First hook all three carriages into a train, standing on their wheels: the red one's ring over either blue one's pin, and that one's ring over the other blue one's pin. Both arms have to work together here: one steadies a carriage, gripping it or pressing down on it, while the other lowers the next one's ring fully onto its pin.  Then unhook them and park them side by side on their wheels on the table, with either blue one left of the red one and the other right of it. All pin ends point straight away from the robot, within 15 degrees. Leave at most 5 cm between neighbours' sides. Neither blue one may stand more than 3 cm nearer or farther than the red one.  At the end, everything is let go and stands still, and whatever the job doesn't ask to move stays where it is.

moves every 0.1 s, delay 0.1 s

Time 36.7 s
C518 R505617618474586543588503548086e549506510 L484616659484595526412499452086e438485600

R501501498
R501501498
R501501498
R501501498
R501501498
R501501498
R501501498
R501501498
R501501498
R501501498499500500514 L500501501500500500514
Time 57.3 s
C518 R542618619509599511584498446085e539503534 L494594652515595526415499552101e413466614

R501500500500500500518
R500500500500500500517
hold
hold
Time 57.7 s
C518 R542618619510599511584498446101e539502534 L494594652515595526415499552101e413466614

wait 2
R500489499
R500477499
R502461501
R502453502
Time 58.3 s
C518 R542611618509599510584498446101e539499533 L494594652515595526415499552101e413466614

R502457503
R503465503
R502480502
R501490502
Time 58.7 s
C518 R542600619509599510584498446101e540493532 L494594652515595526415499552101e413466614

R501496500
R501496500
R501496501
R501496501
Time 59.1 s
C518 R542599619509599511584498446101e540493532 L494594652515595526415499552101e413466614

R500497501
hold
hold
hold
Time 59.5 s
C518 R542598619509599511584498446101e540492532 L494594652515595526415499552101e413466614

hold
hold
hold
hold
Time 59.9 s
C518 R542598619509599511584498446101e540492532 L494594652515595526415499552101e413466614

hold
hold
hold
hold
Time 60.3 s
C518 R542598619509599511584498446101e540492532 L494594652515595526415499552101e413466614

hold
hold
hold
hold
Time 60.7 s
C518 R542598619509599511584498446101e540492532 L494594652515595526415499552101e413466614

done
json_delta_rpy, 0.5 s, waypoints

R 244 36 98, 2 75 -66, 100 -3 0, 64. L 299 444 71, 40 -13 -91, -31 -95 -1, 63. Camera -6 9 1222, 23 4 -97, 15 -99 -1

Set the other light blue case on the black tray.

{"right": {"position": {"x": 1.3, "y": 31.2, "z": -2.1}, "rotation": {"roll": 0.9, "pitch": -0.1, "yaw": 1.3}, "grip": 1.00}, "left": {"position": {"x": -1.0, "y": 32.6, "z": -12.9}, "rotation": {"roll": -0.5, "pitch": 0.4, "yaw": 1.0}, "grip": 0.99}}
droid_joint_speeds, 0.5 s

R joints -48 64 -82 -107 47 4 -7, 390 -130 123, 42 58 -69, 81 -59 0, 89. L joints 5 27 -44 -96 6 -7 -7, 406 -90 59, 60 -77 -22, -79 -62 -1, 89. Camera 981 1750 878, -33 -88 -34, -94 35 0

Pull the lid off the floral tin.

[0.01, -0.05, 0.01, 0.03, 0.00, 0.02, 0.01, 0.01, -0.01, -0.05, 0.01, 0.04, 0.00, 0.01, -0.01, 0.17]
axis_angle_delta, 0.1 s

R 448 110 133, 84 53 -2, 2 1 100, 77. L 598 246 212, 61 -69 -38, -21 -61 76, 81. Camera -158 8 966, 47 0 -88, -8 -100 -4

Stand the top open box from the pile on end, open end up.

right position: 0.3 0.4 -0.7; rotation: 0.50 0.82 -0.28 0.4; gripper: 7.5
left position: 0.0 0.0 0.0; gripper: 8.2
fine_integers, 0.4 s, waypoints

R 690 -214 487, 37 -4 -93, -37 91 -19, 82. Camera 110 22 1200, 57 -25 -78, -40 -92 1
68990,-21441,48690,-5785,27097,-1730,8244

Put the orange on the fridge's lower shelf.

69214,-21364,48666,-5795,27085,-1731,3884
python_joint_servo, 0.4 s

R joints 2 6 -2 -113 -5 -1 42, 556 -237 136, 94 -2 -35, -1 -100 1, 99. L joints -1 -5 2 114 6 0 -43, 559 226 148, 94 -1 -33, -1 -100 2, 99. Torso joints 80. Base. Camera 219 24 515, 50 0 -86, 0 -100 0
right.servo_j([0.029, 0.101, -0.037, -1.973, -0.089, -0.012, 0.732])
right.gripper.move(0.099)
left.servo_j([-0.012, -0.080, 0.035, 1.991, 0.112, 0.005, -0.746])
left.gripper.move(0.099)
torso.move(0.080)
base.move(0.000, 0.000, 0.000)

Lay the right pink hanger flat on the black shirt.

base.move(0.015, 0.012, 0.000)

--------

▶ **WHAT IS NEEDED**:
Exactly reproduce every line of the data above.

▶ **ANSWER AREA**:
First hook all three carriages into a train, standing on their wheels: the red one's ring over either blue one's pin, and that one's ring over the other blue one's pin. Both arms have to work together here: one steadies a carriage, gripping it or pressing down on it, while the other lowers the next one's ring fully onto its pin.  Then unhook them and park them side by side on their wheels on the table, with either blue one left of the red one and the other right of it. All pin ends point straight away from the robot, within 15 degrees. Leave at most 5 cm between neighbours' sides. Neither blue one may stand more than 3 cm nearer or farther than the red one.  At the end, everything is let go and stands still, and whatever the job doesn't ask to move stays where it is.

moves every 0.1 s, delay 0.1 s

Time 36.7 s
C518 R505617618474586543588503548086e549506510 L484616659484595526412499452086e438485600

R501501498
R501501498
R501501498
R501501498
R501501498
R501501498
R501501498
R501501498
R501501498
R501501498499500500514 L500501501500500500514
Time 57.3 s
C518 R542618619509599511584498446085e539503534 L494594652515595526415499552101e413466614

R501500500500500500518
R500500500500500500517
hold
hold
Time 57.7 s
C518 R542618619510599511584498446101e539502534 L494594652515595526415499552101e413466614

wait 2
R500489499
R500477499
R502461501
R502453502
Time 58.3 s
C518 R542611618509599510584498446101e539499533 L494594652515595526415499552101e413466614

R502457503
R503465503
R502480502
R501490502
Time 58.7 s
C518 R542600619509599510584498446101e540493532 L494594652515595526415499552101e413466614

R501496500
R501496500
R501496501
R501496501
Time 59.1 s
C518 R542599619509599511584498446101e540493532 L494594652515595526415499552101e413466614

R500497501
hold
hold
hold
Time 59.5 s
C518 R542598619509599511584498446101e540492532 L494594652515595526415499552101e413466614

hold
hold
hold
hold
Time 59.9 s
C518 R542598619509599511584498446101e540492532 L494594652515595526415499552101e413466614

hold
hold
hold
hold
Time 60.3 s
C518 R542598619509599511584498446101e540492532 L494594652515595526415499552101e413466614

hold
hold
hold
hold
Time 60.7 s
C518 R542598619509599511584498446101e540492532 L494594652515595526415499552101e413466614

done
json_delta_rpy, 0.5 s, waypoints

R 244 36 98, 2 75 -66, 100 -3 0, 64. L 299 444 71, 40 -13 -91, -31 -95 -1, 63. Camera -6 9 1222, 23 4 -97, 15 -99 -1

Set the other light blue case on the black tray.

{"right": {"position": {"x": 1.3, "y": 31.2, "z": -2.1}, "rotation": {"roll": 0.9, "pitch": -0.1, "yaw": 1.3}, "grip": 1.00}, "left": {"position": {"x": -1.0, "y": 32.6, "z": -12.9}, "rotation": {"roll": -0.5, "pitch": 0.4, "yaw": 1.0}, "grip": 0.99}}
droid_joint_speeds, 0.5 s

R joints -48 64 -82 -107 47 4 -7, 390 -130 123, 42 58 -69, 81 -59 0, 89. L joints 5 27 -44 -96 6 -7 -7, 406 -90 59, 60 -77 -22, -79 -62 -1, 89. Camera 981 1750 878, -33 -88 -34, -94 35 0

Pull the lid off the floral tin.

[0.01, -0.05, 0.01, 0.03, 0.00, 0.02, 0.01, 0.01, -0.01, -0.05, 0.01, 0.04, 0.00, 0.01, -0.01, 0.17]
axis_angle_delta, 0.1 s

R 448 110 133, 84 53 -2, 2 1 100, 77. L 598 246 212, 61 -69 -38, -21 -61 76, 81. Camera -158 8 966, 47 0 -88, -8 -100 -4

Stand the top open box from the pile on end, open end up.

right position: 0.3 0.4 -0.7; rotation: 0.50 0.82 -0.28 0.4; gripper: 7.5
left position: 0.0 0.0 0.0; gripper: 8.2
fine_integers, 0.4 s, waypoints

R 690 -214 487, 37 -4 -93, -37 91 -19, 82. Camera 110 22 1200, 57 -25 -78, -40 -92 1
68990,-21441,48690,-5785,27097,-1730,8244

Put the orange on the fridge's lower shelf.

69214,-21364,48666,-5795,27085,-1731,3884
python_joint_servo, 0.4 s

R joints 2 6 -2 -113 -5 -1 42, 556 -237 136, 94 -2 -35, -1 -100 1, 99. L joints -1 -5 2 114 6 0 -43, 559 226 148, 94 -1 -33, -1 -100 2, 99. Torso joints 80. Base. Camera 219 24 515, 50 0 -86, 0 -100 0
right.servo_j([0.029, 0.101, -0.037, -1.973, -0.089, -0.012, 0.732])
right.gripper.move(0.099)
left.servo_j([-0.012, -0.080, 0.035, 1.991, 0.112, 0.005, -0.746])
left.gripper.move(0.099)
torso.move(0.080)
base.move(0.000, 0.000, 0.000)

Lay the right pink hanger flat on the black shirt.

base.move(0.015, 0.012, 0.000)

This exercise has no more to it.